Unexpected behavior when adding a line that has an endpoint on another line with Ruby API

Hi folks,

I’ve encountered some unexpected (and undesired) behavior in the Ruby API, and I’m looking for some help understanding it, and circumventing it.

When I add an edge, then add another edge which has a vertex that lies on the first edge, the first edge gets split into two edges. I see why this would be useful in some circumstances, but it’s not what I want to happen in this case. I did some research, and found that setting “Sketchup.break_edges = false” should fix it. However, I was surprised to find that seems to have no effect!

Any idea why this is happening, and how I can get around it? I don’t want the first edge to get split!

I’ve included some code that you can copy/paste into your SketchUp Ruby console that demonstrates the problem:

# Start with empty model
model = Sketchup.active_model
entities = model.entities
puts('Start with an empty model.')
puts('No entities, see?')
puts('entities.to_a :')
puts(entities.to_a)

Sketchup.break_edges = true

puts('Creating two lines, with one with a vertex on the other:')
line0 = entities.add_line([0, 0], [100, 0])
line1 = entities.add_line([50, 0], [50, 50])

puts('There should now be three edges, since the second edge split the first into two edges')
puts(entities.to_a)

puts('Clearing model')
entities.erase_entities(entities.to_a)

puts('Now let us try this with Sketchup.break_edges=false :')
Sketchup.break_edges = false
puts('Creating two lines, with one with a vertex on the other:')
line0 = entities.add_line([0, 0], [100, 0])
line1 = entities.add_line([50, 0], [50, 50])

puts('Now I would expect there to be only two edges, since Sketchup.break_edges = false. However, there are three entities again!
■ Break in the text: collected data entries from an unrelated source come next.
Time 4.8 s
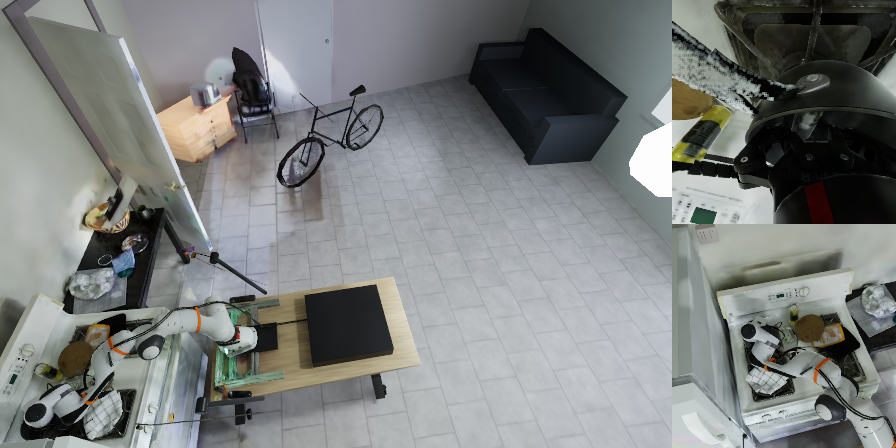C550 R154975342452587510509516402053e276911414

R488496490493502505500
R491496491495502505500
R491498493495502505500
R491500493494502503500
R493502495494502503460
The second edge split the first, despite break_edges = false')
puts(entities.to_a)

System info:
OS: macOS Sierra 10.12.6
SketchUp version: SketchUp Pro 2018

It’s what you did not expect but it is exactly how edges and vertices used to work in SketchUp.
Disabling “break edges” will not break two crossing edges (no vertex at the intersection), however still no edge can coexist with a vertex somewhere on the edge.

  • Can you describe a usecase why you want a vertex on the edge without it dividing two edges?
  • You could still group entities that you don’t want to intersect or interact with each other.
1 Like

Thank you for your response!

It seems to me that it’s inaccurate to say that “no edge can coexist with a vertex somewhere on the edge”, because if you repeat the code I posted above, but switch the order of creation of the two lines, the line does not break on the vertex - the vertex sits there happily on the edge without splitting it.

# Start with empty model
model = Sketchup.active_model
entities = model.entities
puts('Start with an empty model.')
puts('No entities, see?')
puts('entities.to_a :')
puts(entities.to_a)

puts('Creating two lines, with one with a vertex on the other:')
line1 = entities.add_line([50, 0], [50, 50])
line0 = entities.add_line([0, 0], [100, 0])
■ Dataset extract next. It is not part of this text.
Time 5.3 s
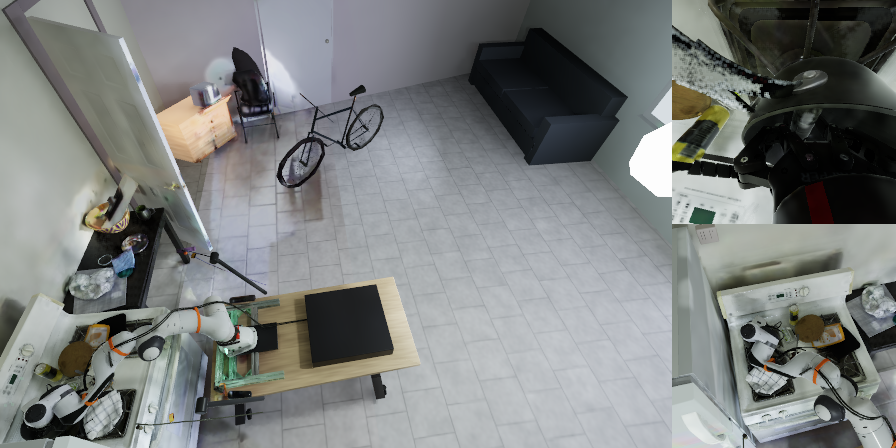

puts('There should are only two edges when the lines are created in this order:')
puts(entities.to_a)

This seems inconsistent to me - auto-splitting the edge is a useful feature in some circumstances, but I don’t like that the order of adding geometrical entities affects the end result.
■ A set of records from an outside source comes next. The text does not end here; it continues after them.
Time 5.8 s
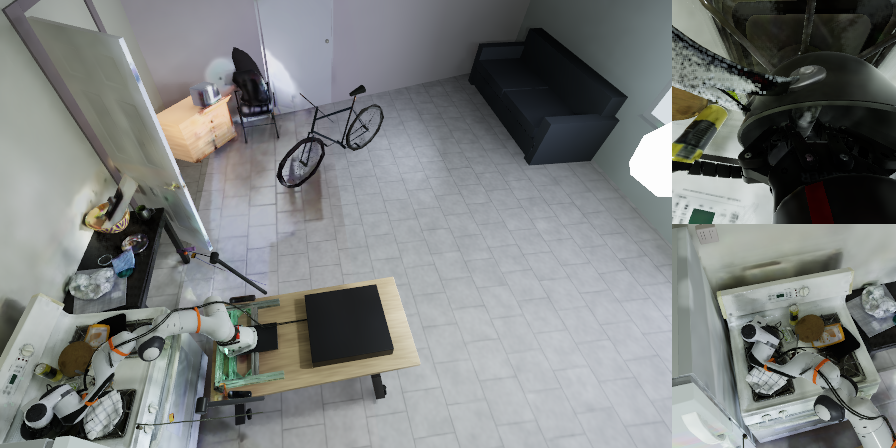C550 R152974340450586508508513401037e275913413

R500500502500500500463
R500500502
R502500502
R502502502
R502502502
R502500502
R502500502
Since the behavior where vertices break edges isn’t some fundamental feature of the underlying Sketchup data structure (see the example above where it doesn’t always happen), it seems like it should be toggle-able, like Sketchup.break_edges.

To answer your questions:

  • Can you describe a usecase why you want a vertex on the edge without it dividing two edges?

I can describe my use case - I’m writing a genetic algorithm that evolves collections of lines based on fitness criteria, with intermittent human intervention. When Sketchup splits my lines, it’s altering the evolutionary designs that have been created, so they can’t be directly fed back into the algorithm. I think in general it’s not hard to imagine wanting an edge to

  • You could still group entities that you don’t want to intersect or interact with each other.

Thank you for that suggestion - that may be a useful workaround for me. It seems that if I put the first edge in a group by itself, then add the second edge, it is not split, as you suggested.